The Duke: l’ultime hoquet de Roger Mitchell

Le film est basé sur une histoire vraie. En 1961, Kempton Bunton, un chauffeur de taxi sexagénaire, vole à la National Gallery of London le portrait du Duc de Wellington peint par Goya. Il envoie ensuite des notes de rançon, menaçant de ne rendre le tableau qu’à condition que le gouvernement rende l’accès à la télévision gratuit pour les personnes âgées. L’inoffensif retraité s’est vu recherché par toutes les polices de Grande Bretagne, pour le premier vol d’œuvres d’art dans l’histoire de ce musée.

Ce film de 1 h 35 est le dernier du regretté cinéaste Roger Mitchell, disparu il y a tout juste quelques mois. Cet ultime long-métrage réalisé après son explosif Blackbird, fixe le projecteur sur l’histoire de Kempton Bunton, quinquagénaire anglais un peu flottant, porteurs d’idéaux et fans des causes sociales plutôt perdues. Ce penchant à défendre les plus fragiles dans la société le pousse à revendiquer à son compte, le vol d’un célèbre tableau de Goya, acquis peu de temps au paravent à grand renfort de publicité par le gouvernement. Il va utiliser ce glissement social pour promouvoir son combat, permettre aux retraités et vétérans à faibles revenus financiers d’avoir un accès gratuit à la télévision.

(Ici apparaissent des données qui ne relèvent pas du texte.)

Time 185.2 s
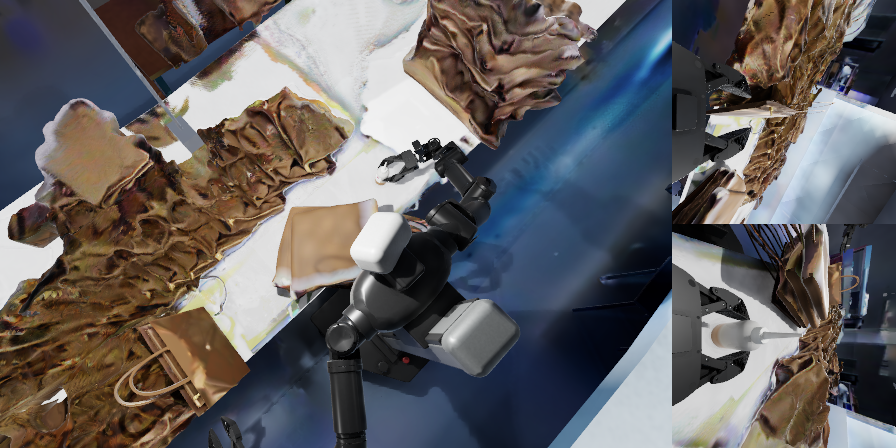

Une manière de bouée de sauvetage contre l’isolement social brutal et nocif.

Le réalisateur feint, dans un premier temps, de nous introduire dans l’univers plutôt opaque du marché de l’art, pour ne garder qu’une frêle caricature du milieu. L’histoire se tient dans une large mesure – à part au tribunal ou dans les démonstrations de rue - sous le toit familial des Bunton, artistiquement bien portés par (Helen Mirren et Jim Broadbent).

La distribution des rôles a permis de porter cette promesse d’humour et transmettre le message politique. Éclairage adéquat, mais efficace d’un coin à un autre de l’histoire. Le casting aussi. Un beau paquet de matériaux offert à un réalisateur de poigne, pour réussir un bon film.

C’est vrai que ce dernier a bouleversé les données, en attribuant les deux premiers rôles à deux acteurs d’âge avancé. Ce qui est de plus en plus rare au cinéma ces dernières années. C’est à croire qu’au-delà d’un certain âge les artistes étaient juste bons (nes) pour les musées. D’autant qu’il ne fait aucun effort pour se soumettre aux sirènes de la mode, il y a de fortes chances que ce film ne parvient pas à se tailler une place de choix, dans l’arène cinématographique d’aujourd’hui. Mais il n’empêche que Duke prenne la salle nocturne par les tripes dès les cinq premières minutes et l’accompagne jusqu’à la fin. Le rythme y est pour quelque chose, sans aucun doute. La vie dans une société, au moment où seuls les nantis pouvaient bénéficier des loisirs apportés par la télévision qui faisait ses premiers pas en noir et blanc, n’est pas non plus pour rien.

Je considère Duke comme un saut dans une comédie anglaise époustouflante. Un film à voir absolument.